What If You've Never Tracked This?
Most suppliers haven't. This isn't a crisis; it's a starting point.
Can you produce numbers now? Yes. Go find your last 12 months of energy bills. That's enough to calculate Scope 1+2 with acceptable accuracy for most customer requests.
Will the numbers be perfect? No. You might miss some minor sources. Your fuel records might have gaps. That's normal for first-time calculations.
Should you estimate missing data? Yes, with transparency. If you're missing two months of electricity data, extrapolate from the months you have. Note the estimation in your response.
What about Scope 3? For a first-time response, you can reasonably state: "Scope 3 calculation is in development. We are providing Scope 1 and 2 data at this time." Most customers understand that supplier Scope 3 reporting takes time to establish.
The article on responding when you don't have everything covers specific strategies for handling data gaps professionally.
Presenting Your Carbon Data
When responding to customers, include:
The headline number: Total emissions in tCO2e for the reporting period.
Breakdown by scope: Scope 1 and Scope 2 separately, at minimum.
Reporting period: Which 12 months this covers (calendar year, fiscal year, or other).
Methodology notes: What emission factors you used, what's included/excluded, what's estimated versus measured.
Boundary definition: What operations are covered—all facilities? Just those serving this customer?
Data quality statement: Honest acknowledgment of limitations.
A simple table works well:
| Category | Emissions (tCO2e) | Notes | |----------|-------------------|-------| | Scope 1 | 45.2 | Natural gas + fleet fuel | | Scope 2 | 112.8 | Purchased electricity | | Total | 158.0 | Calendar year 2024 |
This is scannable, clear, and professional. Customers reviewing dozens of supplier responses appreciate simplicity.
Intensity Metrics Customers May Request
Beyond absolute emissions, customers often want intensity metrics that normalize for business size:
Per unit of production: 0.5 kg CO2e per widget
Per revenue: 12 tonnes CO2e per €1 million revenue
Per employee: 3.2 tonnes CO2e per FTE
These help customers compare suppliers of different sizes and track efficiency improvements over time. If you're reducing emissions while growing production, your absolute number goes up but your intensity improves.
If a customer doesn't specify which metrics they need, provide both absolute numbers and at least one relevant intensity metric.
Getting Ready for Next Year
Once you've responded to your first carbon footprint request, set yourself up for easier annual updates:
Track energy monthly. A simple spreadsheet logging each month's electricity, gas, and fuel consumption turns the annual calculation into a five-minute sum rather than a half-day document hunt.
Save your methodology. Document which emission factors you used and why. Consistency year-over-year matters more than perfection in any single year.
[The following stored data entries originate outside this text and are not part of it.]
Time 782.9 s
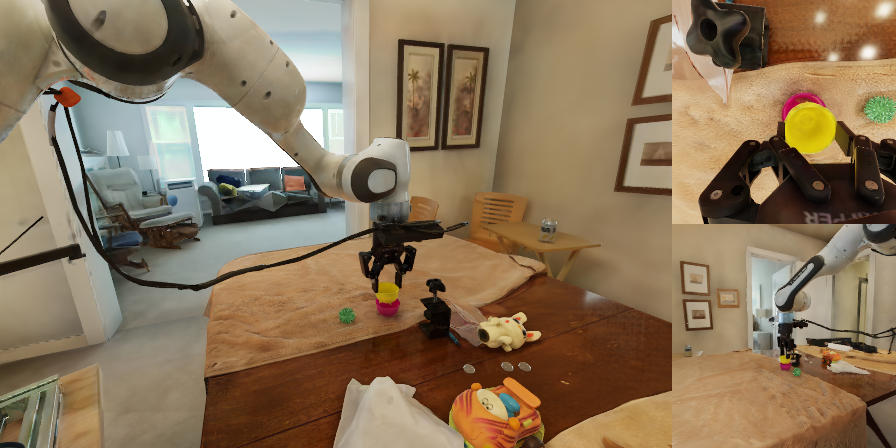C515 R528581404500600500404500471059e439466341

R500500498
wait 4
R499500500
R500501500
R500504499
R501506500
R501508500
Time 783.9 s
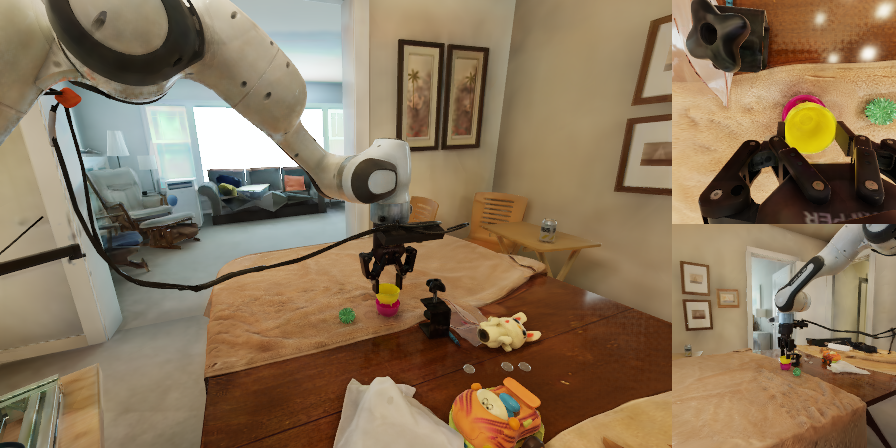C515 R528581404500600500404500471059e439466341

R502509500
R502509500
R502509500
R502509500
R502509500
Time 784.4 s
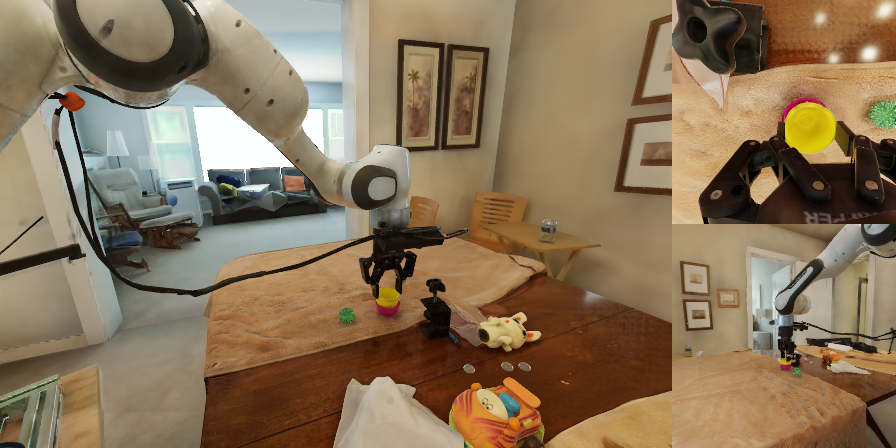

Note improvement opportunities. Customers increasingly ask about reduction targets and progress. If your calculation reveals that 60% of emissions come from electricity, that's where efficiency investments have the most impact.
Keep response copies. You'll get similar requests from other customers. Having last year's response as a template accelerates future work.
The Business Case for Carbon Tracking
Beyond responding to customer requests, knowing your carbon footprint has practical benefits:
Energy costs and carbon emissions are directly correlated. Reducing emissions usually means reducing energy costs. The efficiency opportunities you identify for carbon purposes often pay for themselves financially.
Some customers are beginning to factor carbon intensity into procurement decisions. Lower-emission suppliers may win business on that basis, or at least won't lose it.
Regulatory requirements are expanding. Even if you're not directly subject to CSRD today, tracking emissions positions you for whatever comes next.
The suppliers who start tracking now—even imperfectly—build capability that compounds. Those who wait until forced will scramble under deadline pressure, exactly like they're scrambling today with ESG questionnaires.